Given our obligations to maintain confidentiality and privilege, lawyers must be aware of our heightened responsibilities regarding data privacy and security. Those are obligations that are getting harder and harder to fulfill, however, as we now know that the NSA is perfectly comfortable with intercepting attorney-client privileged communications.
Before you begin thinking you need to cut up your credit cards and only use burner phones and bitcoin and basically live like a character in The Wire, take heed: there are some steps you can take to hide some of your personal and professional online life from prying eyes. Tor (short for The Onion Router) is one of the easiest things you can do to ensure that your travels on the web remain untracked and unfettered.
You hear a lot about how you need to encrypt the data you store and how certain types of sensitive material, such as banking data, is encrypted on its path across the internet. Encryption is great, but encryption alone is not enough, thanks to traffic analysis.
Internet data packets have two parts: a data payload and a header used for routing. The data payload is whatever is being sent, whether that’s an email message, a web page, or an audio file. Even if you encrypt the data payload of your communications, traffic analysis still reveals a great deal about what you’re doing and, possibly, what you’re saying. That’s because it focuses on the header, which discloses source, destination, size, timing, and so on.
A basic problem for the privacy minded is that the recipient of your communications can see that you sent it by looking at headers.
To scramble that header info, you need a set of virtual tunnels like Tor. Tor is pretty conceptually simple. It works by distributing your data and headers over a number of places on the internet. Basically, your header data doesn’t take a direct route. Instead, it goes randomly through a number of relays and no one on the path can figure out where it is coming from and where it is going to end up.
Using Tor is incredibly easy because all you need to know how to do is install a program and use a browser. Just download the version for your OS (Tor is available for Windows, Mac, and Linux) and then install the Tor browser. Then, just do any of the Internet surfing you would like to hide via that browser instead of your normal one. This is probably the simplest way imaginable to protect your privacy — and potentially your client’s privacy — on the Internet. Tor works best when you change some other surfing habits as well. Don’t install browser plug-ins, always use HTTPS (encrypted) versions of websites when possible, and do not open documents within the browser.
Tor has a not entirely unwarranted reputation as the tool of choice for some of the really seedy parts of the internet, such as child pornographers and drug dealers. But Tor is just that – a tool. It is neither good nor bad, morally. It has some very critical and necessary applications that are relevant to attorneys seeking to protect themselves and their clients. Here’s why.

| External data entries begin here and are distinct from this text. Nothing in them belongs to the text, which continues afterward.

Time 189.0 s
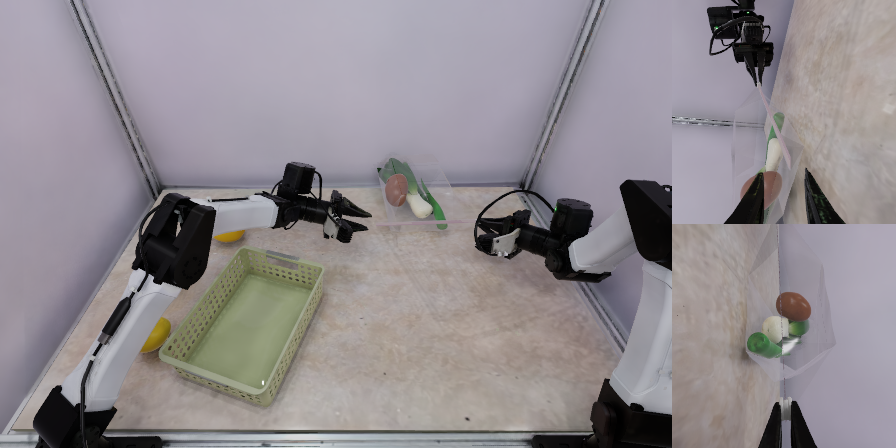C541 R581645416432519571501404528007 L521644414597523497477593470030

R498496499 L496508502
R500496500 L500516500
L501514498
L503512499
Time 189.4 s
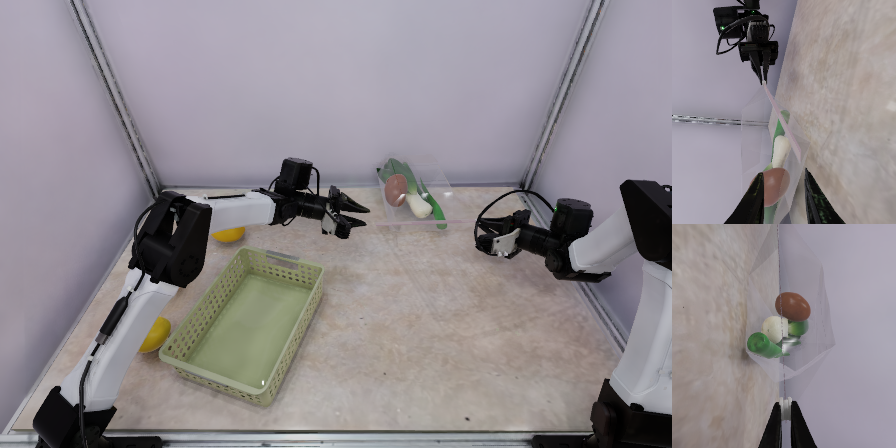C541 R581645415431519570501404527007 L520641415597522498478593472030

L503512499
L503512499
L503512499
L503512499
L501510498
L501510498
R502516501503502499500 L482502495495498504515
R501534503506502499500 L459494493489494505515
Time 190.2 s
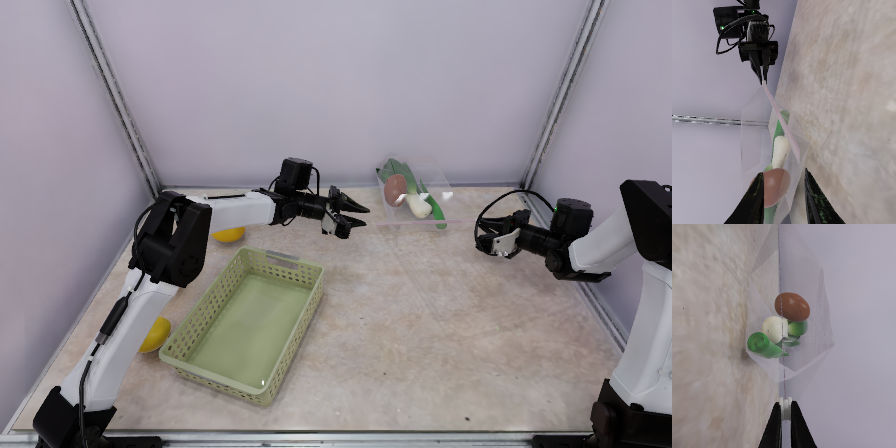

When you use the internet, all your traffic originates from your IP address. A quick internet search will map your IP address to your city, and it is becoming increasingly easier to map that IP address to something as narrow as a street location. However, Tor masks your IP location, which means that you will not accidentally reveal your location if, say, you’ve traveled to meet with a client.

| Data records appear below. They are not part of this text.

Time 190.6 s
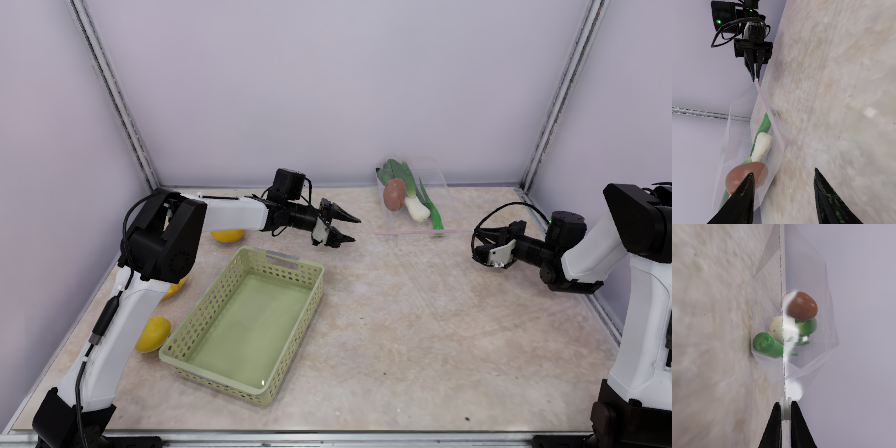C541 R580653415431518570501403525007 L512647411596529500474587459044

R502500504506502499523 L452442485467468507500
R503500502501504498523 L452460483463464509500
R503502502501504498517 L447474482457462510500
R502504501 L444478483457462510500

Tor also hides your IP address when you use the Internet to do things like conduct research on a corporation your client may be suing or when you communicate with a government whistleblower. If you represent any clients with national security concerns, Tor is a must-have, as those types of clients are especially vulnerable to the possibility of surveillance. Finally, Tor lets you view websites that may be blocked in your home country. This might not sound like a big deal in America, but if you have traveled somewhere for work that doesn’t allow Facebook, for example, you will immediately see the benefits of being able to circumvent that restriction.
Tor is not without its problems. First, your data has to leave the Tor network for the very last leg of the journey via an exit node. People using Tor voluntarily choose to be an exit node, which means that the government or a hacker could be the last stop on your way out of Tor. The solution to this problem is to make sure to use encrypted (HTTPS) websites for sensitive data on top of using Tor. Next, though the NSA can’t follow how your traffic twists and turns through Tor, they can see that you are using Tor and that may pique their interest in you or your clients. Finally, for maximum security, your clients should be running Tor as well so that their header info is scrambled on any communications they have with you.

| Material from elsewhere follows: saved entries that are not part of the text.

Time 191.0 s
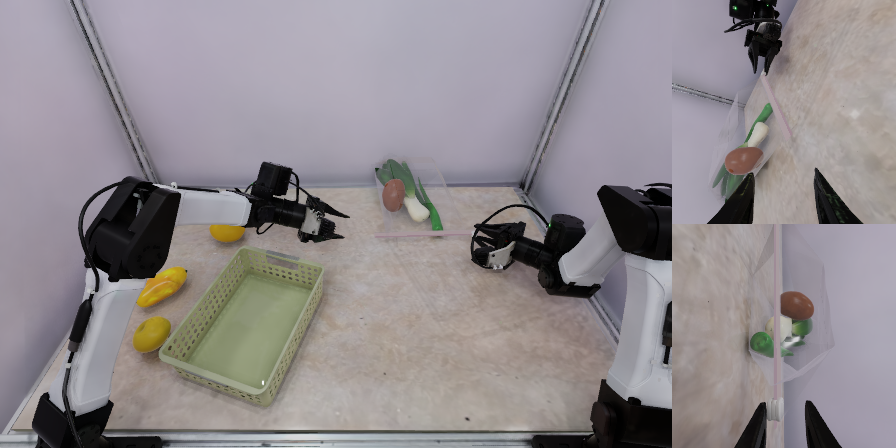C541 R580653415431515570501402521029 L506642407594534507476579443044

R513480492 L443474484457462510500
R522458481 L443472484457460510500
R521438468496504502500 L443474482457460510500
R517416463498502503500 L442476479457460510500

Tor is not a great — or necessary — choice for use for your regular surfing, as all the hops across the Internet will slow your traffic down considerably. If you’re just looking at cat gifs or making a dinner date, it is probably overkill (unless you’re that security minded, of course). But when it comes to your obligations to protect your client’s location, safety, and privilege, masking your trail is critical and Tor is an easy way for you to start doing so.